EM waves might be reflected, absorbed, transmitted, conducted and otherwise affected by matter. The more conductive the matter, the more it is likely to affect EM waves.
Magnetic and electric fields are tied together. Maxwell's equations describe their relationship. The reciprocal of 4. is also true: varying magnetic fields induce forces on electrical charges.
Therefore, if we have a changing electric current, by 1.it consists of electrons having changing velocity which by 3 and 4 create a changing electromagnetic field. By 5. these propagate in space.
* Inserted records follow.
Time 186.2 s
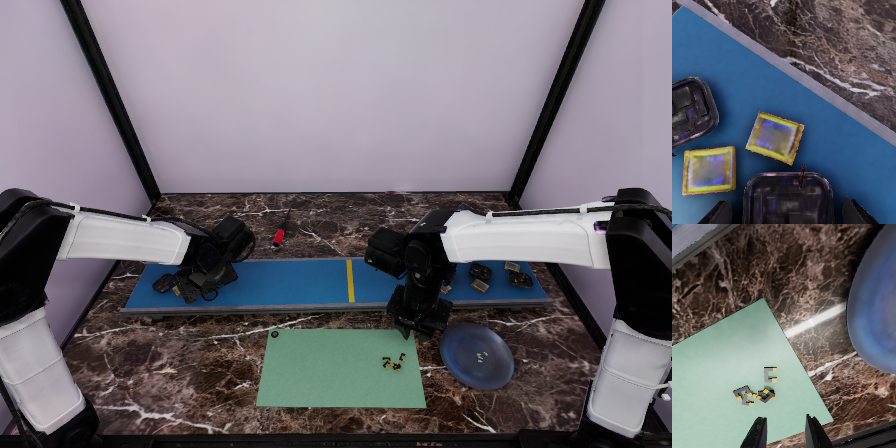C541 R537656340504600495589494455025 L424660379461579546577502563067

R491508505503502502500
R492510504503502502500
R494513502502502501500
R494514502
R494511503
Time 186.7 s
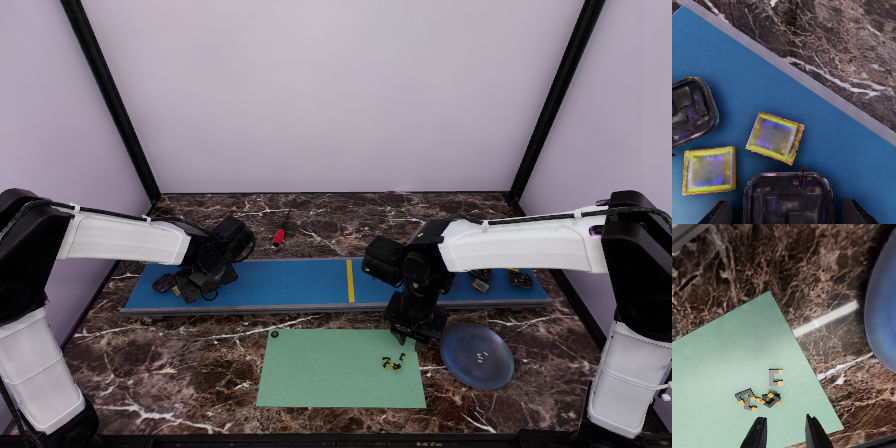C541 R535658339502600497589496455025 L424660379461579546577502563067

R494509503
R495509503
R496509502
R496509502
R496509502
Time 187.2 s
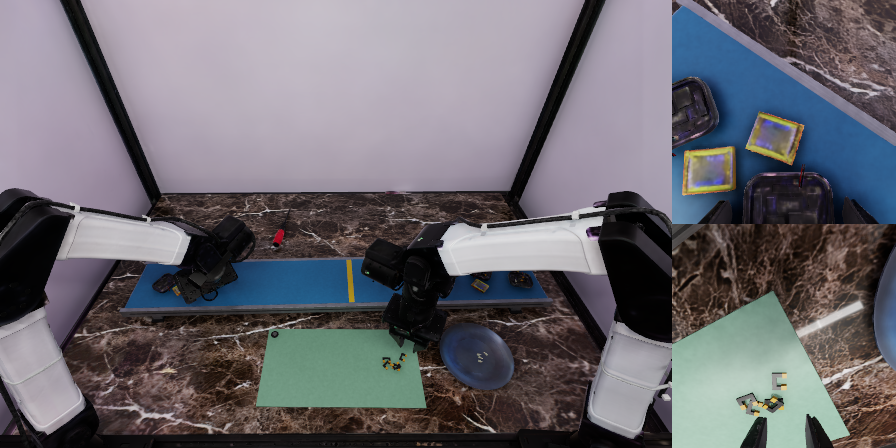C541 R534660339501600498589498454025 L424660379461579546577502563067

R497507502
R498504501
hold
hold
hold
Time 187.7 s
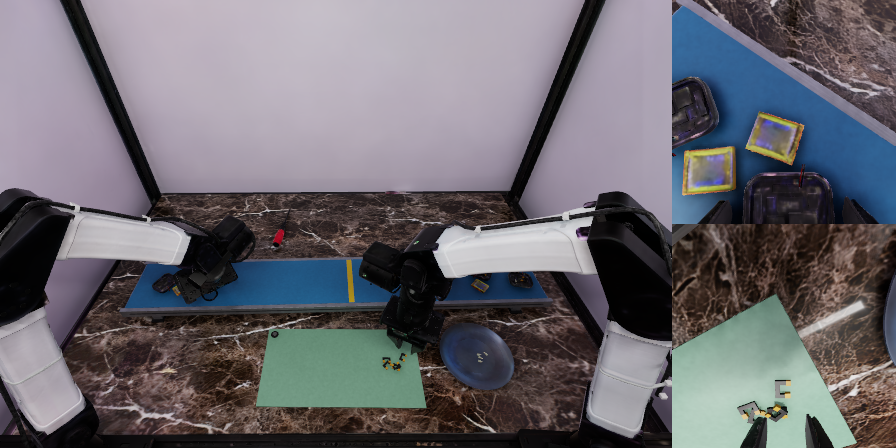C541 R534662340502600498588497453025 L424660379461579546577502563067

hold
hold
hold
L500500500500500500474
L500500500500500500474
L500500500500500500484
By 8. they might induce forces on free electrons sitting in an antenna. As a result they might move, thus creating an electric current closely tied to the first one.
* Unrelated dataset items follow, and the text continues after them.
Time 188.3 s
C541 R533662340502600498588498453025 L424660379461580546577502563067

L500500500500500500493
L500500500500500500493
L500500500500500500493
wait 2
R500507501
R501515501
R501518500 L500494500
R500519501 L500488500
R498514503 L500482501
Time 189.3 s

Take any electronic information processing device. Data is internally represented as presence or absence of electrical charges. Processing of data is manipulation of these charges. Thus in any electronic information processing device, there are electrical currents whose variations reflect closely the data being processed. But varying currents create electromagnetic waves which propagate in space and which can then be detected. When no special precautions are taken, the data being processed can be at least partially recovered from the received EM waves. If this data is sensitive, these waves are called compromising emanations. These waves can also escape to and travel in power and phone lines or metallic elements such as pipes.
Thus computer monitors emit EM waves dependent on the picture they are displaying. It has been publicly known for about 20 years that relatively simple apparatus can be used to recover the picture displayed on a computer monitor or TV screen at some distance (maybe a hundred meters). Compromising EM waves produced by CRT (Cathod Ray Tube) displays are known as van Eck radiation. Wim van Eck is (or was) a researcher at PTT laboratories in Holland. He wrote a public report called "Electromagnetic Radiation From Video Display Units: An Eavesdropping Risk ?" in 1985 where he gives indications for constructing an interception device.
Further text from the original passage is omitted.